The "Nutrition Pathway Study" compared three models of nutrition therapy and found that a highly structured nutrition plan provides the most significant impact on A1C, body weight and lipid profiles.
Researchers at Joslin Diabetes Center have announced the results of a study that may change how nutrition therapy is delivered to overweight and obese patients with type 2 diabetes.
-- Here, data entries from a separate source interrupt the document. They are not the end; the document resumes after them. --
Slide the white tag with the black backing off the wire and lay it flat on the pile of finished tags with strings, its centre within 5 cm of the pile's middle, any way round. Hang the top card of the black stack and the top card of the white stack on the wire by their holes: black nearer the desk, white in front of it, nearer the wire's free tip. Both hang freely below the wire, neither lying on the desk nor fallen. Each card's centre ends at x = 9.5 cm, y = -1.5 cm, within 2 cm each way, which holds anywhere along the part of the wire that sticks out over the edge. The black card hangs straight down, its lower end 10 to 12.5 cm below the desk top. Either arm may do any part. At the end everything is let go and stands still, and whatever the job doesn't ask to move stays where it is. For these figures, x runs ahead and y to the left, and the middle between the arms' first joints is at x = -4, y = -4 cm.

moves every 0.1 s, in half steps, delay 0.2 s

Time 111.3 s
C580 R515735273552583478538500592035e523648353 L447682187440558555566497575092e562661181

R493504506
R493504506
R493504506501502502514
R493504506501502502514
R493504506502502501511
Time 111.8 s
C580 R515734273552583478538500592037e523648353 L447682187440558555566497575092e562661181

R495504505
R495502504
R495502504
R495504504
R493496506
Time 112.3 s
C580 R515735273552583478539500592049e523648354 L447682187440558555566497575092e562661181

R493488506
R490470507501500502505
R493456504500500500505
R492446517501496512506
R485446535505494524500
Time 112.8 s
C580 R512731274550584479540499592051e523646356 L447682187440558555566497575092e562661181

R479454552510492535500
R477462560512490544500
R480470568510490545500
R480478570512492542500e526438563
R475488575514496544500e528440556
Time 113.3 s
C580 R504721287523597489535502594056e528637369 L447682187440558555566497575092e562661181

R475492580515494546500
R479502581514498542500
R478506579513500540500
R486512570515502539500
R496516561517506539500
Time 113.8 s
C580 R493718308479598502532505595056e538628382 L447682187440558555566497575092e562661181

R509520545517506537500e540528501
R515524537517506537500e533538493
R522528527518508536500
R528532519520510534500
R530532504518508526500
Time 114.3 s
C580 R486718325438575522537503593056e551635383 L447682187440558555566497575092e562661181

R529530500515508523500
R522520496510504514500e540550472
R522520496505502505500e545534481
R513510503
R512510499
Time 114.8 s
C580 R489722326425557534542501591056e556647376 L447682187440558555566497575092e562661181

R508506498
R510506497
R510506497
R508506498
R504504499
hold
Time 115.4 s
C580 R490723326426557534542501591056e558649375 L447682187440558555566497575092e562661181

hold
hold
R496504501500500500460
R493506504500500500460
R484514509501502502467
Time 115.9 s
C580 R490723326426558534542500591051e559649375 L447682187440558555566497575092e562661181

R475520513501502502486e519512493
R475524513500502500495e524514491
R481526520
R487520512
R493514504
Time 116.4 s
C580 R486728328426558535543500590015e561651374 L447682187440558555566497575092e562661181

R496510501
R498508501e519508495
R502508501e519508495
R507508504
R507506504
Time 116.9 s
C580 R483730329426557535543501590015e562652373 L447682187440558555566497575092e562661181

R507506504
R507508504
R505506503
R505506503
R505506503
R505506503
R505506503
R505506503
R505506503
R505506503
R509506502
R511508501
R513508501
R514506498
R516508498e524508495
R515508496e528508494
The study results were presented at the American Diabetes Association's 76th Scientific Sessions in New Orleans, Louisiana.
‘Nutrition therapy can be as effective as medications in overweight and obese patients with type 2 diabetes, even after a long duration of the disease.’
Participants in the structured nutrition therapy arm of the study reduced A1C by an average of 0.67 percent and reduced body weight by an average of 3.5 Kg over 16 weeks. According to Osama Hamdy, M.D., Ph.D., Medical Director of the Obesity Clinical Program at Joslin Diabetes Center and lead investigator on the study, these results were achieved without increasing exercise, changing medications or undertaking behavioral changes.
"This drop in A1C due to nutrition therapy alone is much better than what we have been able to achieve with many of the current medications for type 2 diabetes ," said Dr. Hamdy. "This is very encouraging since participants in the study have lived with type 2 diabetes for more than 10 years and were not able to control their blood glucose or weight with multiple medications."
The study compared the effect of three different models of nutrition therapy on A1C, body weight, lipid profile and blood pressure in 108 overweight and obese adults who had uncontrolled type 2 diabetes that was treated with multiple oral and injectable medications except insulin. Participants were randomized to three groups of 36 each.The first group followed the traditional model. Patients met with the Registered Dietician (RD) to review their eating habits and preferences. They were then given individualized advice on eating plans to fit those eating habits and preferences.
The second group met with the RD to receive a highly structured meal plan based on macronutrient ratios and caloric levels specified in the Joslin Clinical Nutrition Guideline for Overweight/Obese Adults with Type 2 Diabetes. This included instructions on the specific macronutrient and caloric composition of their meals, menu books, a snack list, and a supply of one to three diabetes-specific calorie replacement foods per day. They were also asked to keep food logs.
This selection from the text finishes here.